Erneuter Suizid in Stein.
Der Standard 7./8.Juli
2001
Justizminister verordnete Maßnahmen
und sprach vom Gesetz der Serie
Die Reihe von Todesfällen in der niederösterreichischen
Justizanstalt Stein setzte sich fort. Wie Freitag bekannt wurde,
hatte Donnerstag ein 34-jähriger Häftlling Suizid begangen.
Damit sind in vier Wochen fünf Insassen verstorben. Einer
erlitte einen Herzinfarkt, einer verstarb - in ein Bette gefesselt
- an einem Darmverschluss, drei nahmen sich das Leben. // Wie
berichtet, hat die Staatsanwaltschaft bereits gerichtliche Vorerhebungen
eingeleitet. Und Freitagvormittag rief FP-Justizminister Dieter
Böhmdorfer die zuständigen Abteilungsleiter zusätzlich
zu einer Krisensitzung in Wien zusammen. Danach wurden Ermittlungsbeamte
nach Stein geschickt, um direkt vor Ort mit den Untersuchungen
zu beginnen. // Gerhard H. hätte wegen Gewaltverbrechen
acht Jahre absitzen müssen. Er trat 1996 seine bis zum 10.Juli
2004 datierte Haft an - in einem guten Jahr hätte er um
bedingte Entlassung ansuchen können. /// Bald nach seiner
Einlieferung habe man suizidale Tendenzen bei H. festgestellt.
Seit dem vergangenen Jahr habe es laut Johann Hadrbolec, Anstaltsleiter
von Stein, aber keinerlei Anzeichen auf einen möglichen
Selbstmord mehr gegeben.Wegen paranoider Psychose musste er jedoch
von April bis Juni im psychiatrischen Spital Mauer-Öbling
behandelt werden. Danach wurde er als "stabilisiert"
wieder nach Stein zurückgeschickt - ihm war eine Depotspritze
mit Psychopharmaka verabreicht worden, die bis 13. Juli hätte
wirken sollen. Zudem wurde er täglich mit weiteren Pillen
ruhig gestellt. // Donnerstag gegen 15 Uhr wurde H. tot in seiner
Haftzelle gefunden. Er hatte sich - wie Briefbomber Franz Fuchs
vergangenes Jahr in der Grazer Haftanstalt Karlau - mit einem
Elektrokabel erhängt. / / Die drei Suizide scheint ein
roter Faden zu verbinden: Alle Opfer waren psychisch krank.
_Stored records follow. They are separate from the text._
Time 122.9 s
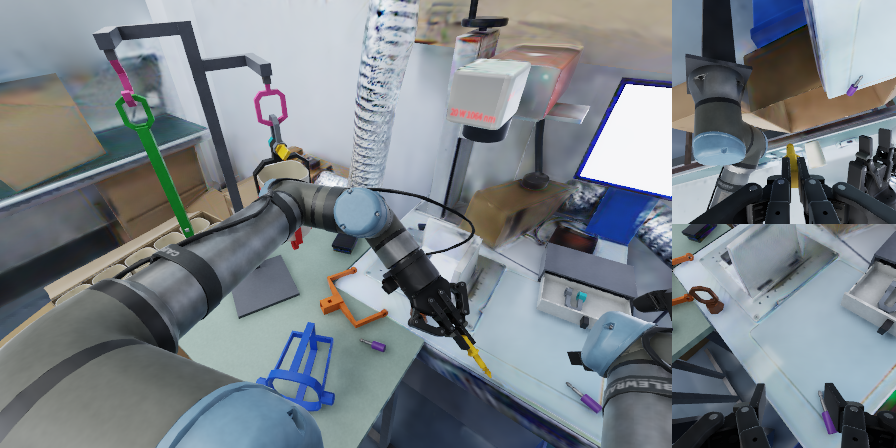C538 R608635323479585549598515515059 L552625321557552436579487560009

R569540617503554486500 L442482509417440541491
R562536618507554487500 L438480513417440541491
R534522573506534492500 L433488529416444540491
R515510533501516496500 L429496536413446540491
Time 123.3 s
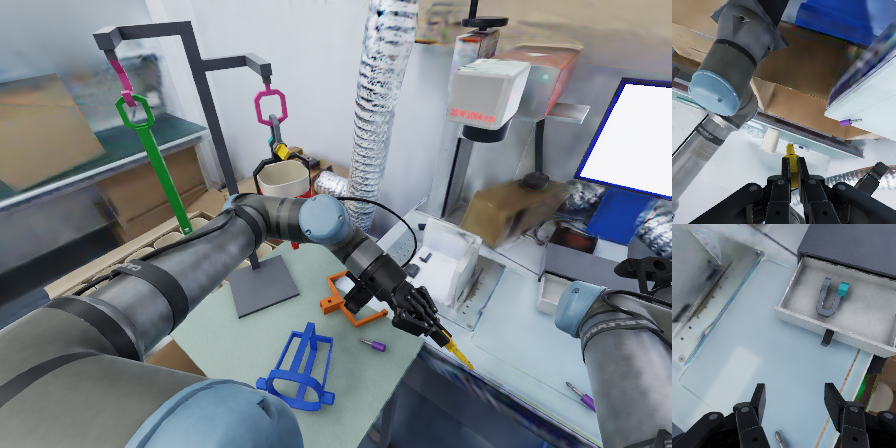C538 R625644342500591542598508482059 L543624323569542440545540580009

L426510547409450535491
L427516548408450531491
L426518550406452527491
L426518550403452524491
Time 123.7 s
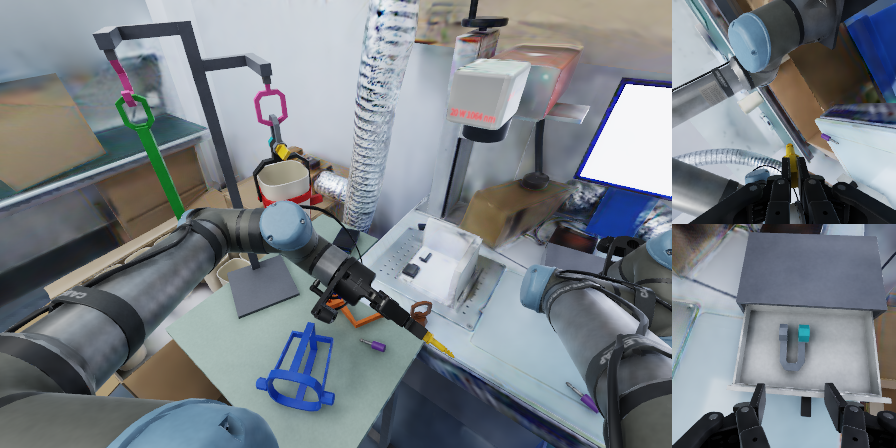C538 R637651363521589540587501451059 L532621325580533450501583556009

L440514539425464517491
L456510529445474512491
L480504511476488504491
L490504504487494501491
Daher sollen nun in Stein vorerst keine "psychiatrisch auffälligen
Insassen" mehr aufgenommen werden. Zudem soll das "medizinische
und psychologische Versorgungssystem" in der Justizanstalt
auf mögliche Verbesserungen untersucht werden und ein geplanter
Lehrgang über mögliche "Selbsttötungsprävention"
von einer anderen Justizanstalt nach Stein verlegt werden. Langfristig
plant das Ministerium eine speziell für "psychisch
gestörte Pflegefälle" eingerichtete Abteilung
in Stein. Die derzeitige Häufung der Suizidfälle
in Stein entspräche laut wissenschaftlichen Erkenntnissen
jedoch dem "Gesetz der Serie" so die offizielle Stellungnahme
von Minister Dieter Böhmdorfer, da "Selbstmordfälle
bei Bekanntwerden Auswirkungen auf andere suizidgefährdete
Menschen haben und sie in ihrer Ausführungsabsicht bestärken
können. // Jedes Jahr nehmen sich laut Untersuchungen im
Schnitte 14 von insgesamt rund 7000 Häftlingen in Österreich
das Leben - die meisten in Einzelzellen und in Untersuchungshaft.
Umgelegt auf die Gesamtpopulation ereignen sich damit hinter
Gittern bis zu zehnmal mehr Suizide als davor.